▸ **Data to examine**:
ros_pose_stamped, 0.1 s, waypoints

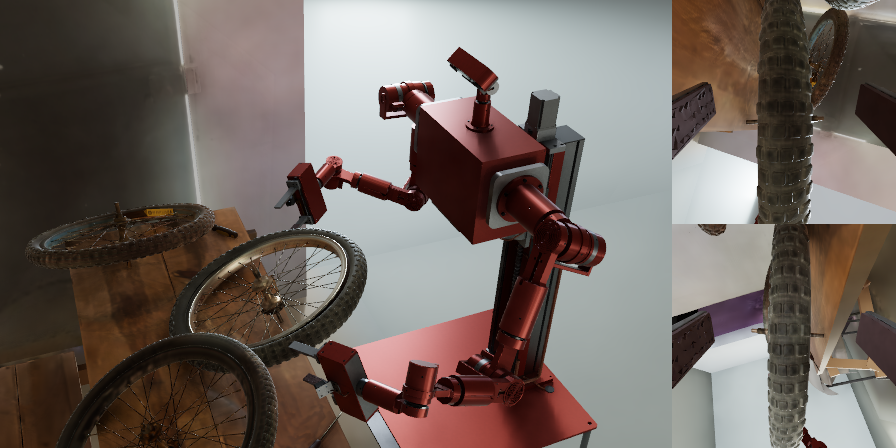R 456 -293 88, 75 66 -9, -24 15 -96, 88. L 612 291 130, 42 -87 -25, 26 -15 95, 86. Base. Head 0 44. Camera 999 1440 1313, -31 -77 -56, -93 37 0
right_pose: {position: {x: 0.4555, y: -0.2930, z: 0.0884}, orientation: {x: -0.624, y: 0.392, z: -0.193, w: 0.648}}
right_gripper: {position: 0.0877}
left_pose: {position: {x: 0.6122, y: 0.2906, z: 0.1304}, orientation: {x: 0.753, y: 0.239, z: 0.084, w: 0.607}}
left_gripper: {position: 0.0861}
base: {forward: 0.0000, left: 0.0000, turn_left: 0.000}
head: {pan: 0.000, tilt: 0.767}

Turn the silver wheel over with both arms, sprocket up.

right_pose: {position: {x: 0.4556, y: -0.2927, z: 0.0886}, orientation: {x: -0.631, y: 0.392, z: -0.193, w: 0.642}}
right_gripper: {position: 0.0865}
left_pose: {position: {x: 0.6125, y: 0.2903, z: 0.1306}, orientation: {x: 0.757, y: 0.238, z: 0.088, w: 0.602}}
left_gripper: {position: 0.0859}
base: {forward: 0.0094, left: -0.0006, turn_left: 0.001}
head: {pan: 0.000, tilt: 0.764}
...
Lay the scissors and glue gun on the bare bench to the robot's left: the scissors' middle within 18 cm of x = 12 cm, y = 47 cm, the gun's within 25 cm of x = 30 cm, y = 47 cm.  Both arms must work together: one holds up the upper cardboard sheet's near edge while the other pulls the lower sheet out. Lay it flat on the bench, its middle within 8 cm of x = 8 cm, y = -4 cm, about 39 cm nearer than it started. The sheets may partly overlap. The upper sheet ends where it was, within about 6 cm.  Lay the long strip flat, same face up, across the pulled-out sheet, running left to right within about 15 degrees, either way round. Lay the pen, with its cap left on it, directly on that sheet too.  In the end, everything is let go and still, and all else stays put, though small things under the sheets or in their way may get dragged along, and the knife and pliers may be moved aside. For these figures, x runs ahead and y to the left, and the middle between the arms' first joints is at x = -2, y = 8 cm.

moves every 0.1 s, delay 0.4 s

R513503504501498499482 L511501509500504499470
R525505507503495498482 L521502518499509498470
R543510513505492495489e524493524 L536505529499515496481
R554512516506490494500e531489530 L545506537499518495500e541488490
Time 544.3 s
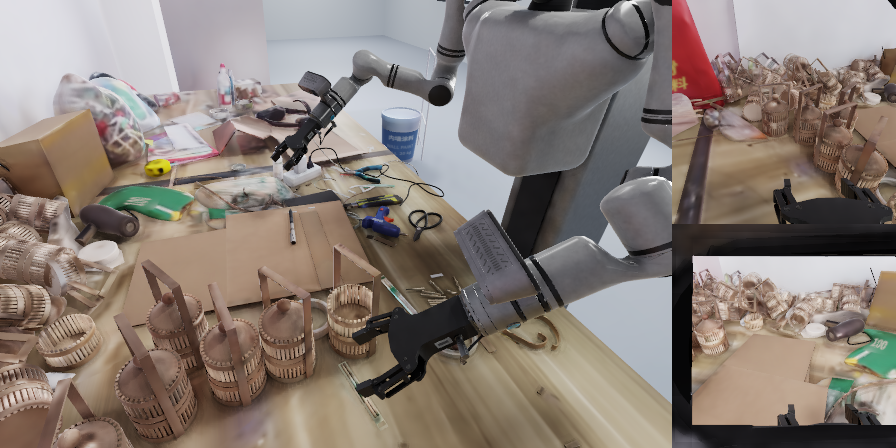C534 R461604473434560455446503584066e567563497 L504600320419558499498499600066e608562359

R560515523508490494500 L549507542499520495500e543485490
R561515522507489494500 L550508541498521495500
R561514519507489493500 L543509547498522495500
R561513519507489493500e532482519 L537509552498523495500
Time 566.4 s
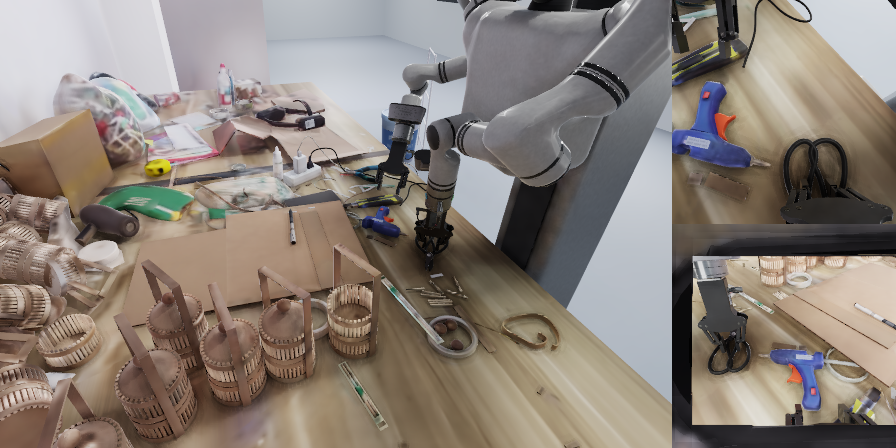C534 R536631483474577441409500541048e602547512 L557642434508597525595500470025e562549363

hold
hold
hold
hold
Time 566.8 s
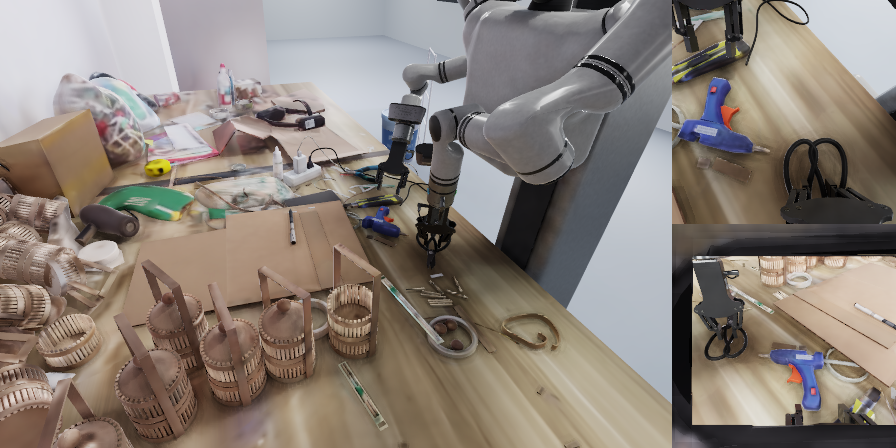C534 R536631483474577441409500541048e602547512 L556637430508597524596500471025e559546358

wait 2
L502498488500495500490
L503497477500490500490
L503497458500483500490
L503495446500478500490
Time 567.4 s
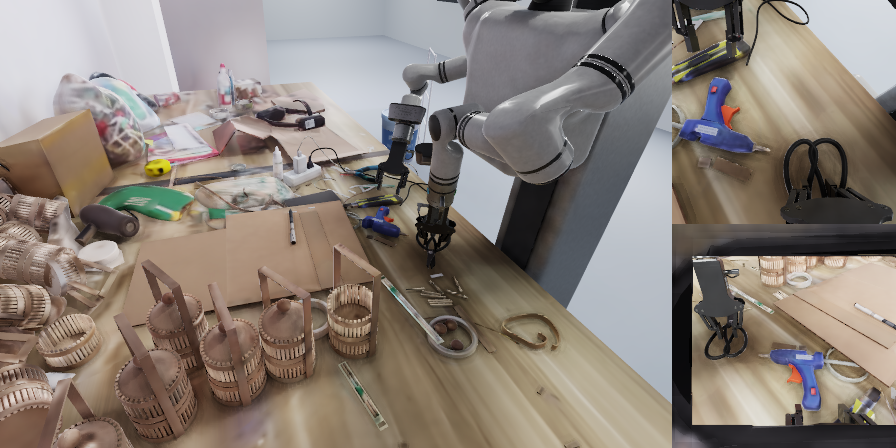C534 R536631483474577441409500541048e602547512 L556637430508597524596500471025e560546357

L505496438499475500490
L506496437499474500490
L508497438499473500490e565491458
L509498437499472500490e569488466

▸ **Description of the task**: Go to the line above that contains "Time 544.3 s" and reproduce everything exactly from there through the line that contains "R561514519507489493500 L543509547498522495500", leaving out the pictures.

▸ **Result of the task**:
Time 544.3 s
C534 R461604473434560455446503584066e567563497 L504600320419558499498499600066e608562359

R560515523508490494500 L549507542499520495500e543485490
R561515522507489494500 L550508541498521495500
R561514519507489493500 L543509547498522495500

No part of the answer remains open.